Concerning the first point, we can conclude that the transformation induced by oxygen ion irradiation in closely packed polystyrene particles for $S_e\gg S_n$ is more complex than the deformation of isolated silica particles in similar conditions. In addition to the deformation into an ellipsoidal shape, volume variation and material redistribution effects related to sputtering, ion-induced chemical modifications and presence of neighbouring particles play a role leading to simultaneous shrinkage and necking. Such effects have been previously observed in polymer particles in a regime in which the nuclear stopping power is non-negligible. Our AFM investigations have cast light on the fact that the morphology of polystyrene particles in this regime is the outcome of multiple concurrent processes.
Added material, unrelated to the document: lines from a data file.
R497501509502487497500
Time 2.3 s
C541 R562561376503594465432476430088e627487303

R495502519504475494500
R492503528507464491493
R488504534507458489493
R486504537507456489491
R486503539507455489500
As to the second point, the procedure based on AFM measurements and surface fitting is more general in comparison to SEM characterization. In fact, SEM characterization requires the acquisition of images at a proper angle of observation and with specific assumptions on the mechanisms of deformation, which, in general, are not known a priori, with consequent possible inaccuracies in shape characterization. In addition, SEM characterization can become complex and cumbersome if particles are closely-packed. By fitting AFM data with quadrics, we could provide a description of shape evolution with fluence without any preliminary assumption on ellipsoid semi-axes length and orientation. In addition, the procedure can be extended to fitting with different types of curves. Hence, the surface fitting approach applied to AFM images of colloidal particles can give new insight into the morphology of colloidal particles deformed by different techniques, help to understand the mechanisms behind deformation and anticipate possible applications.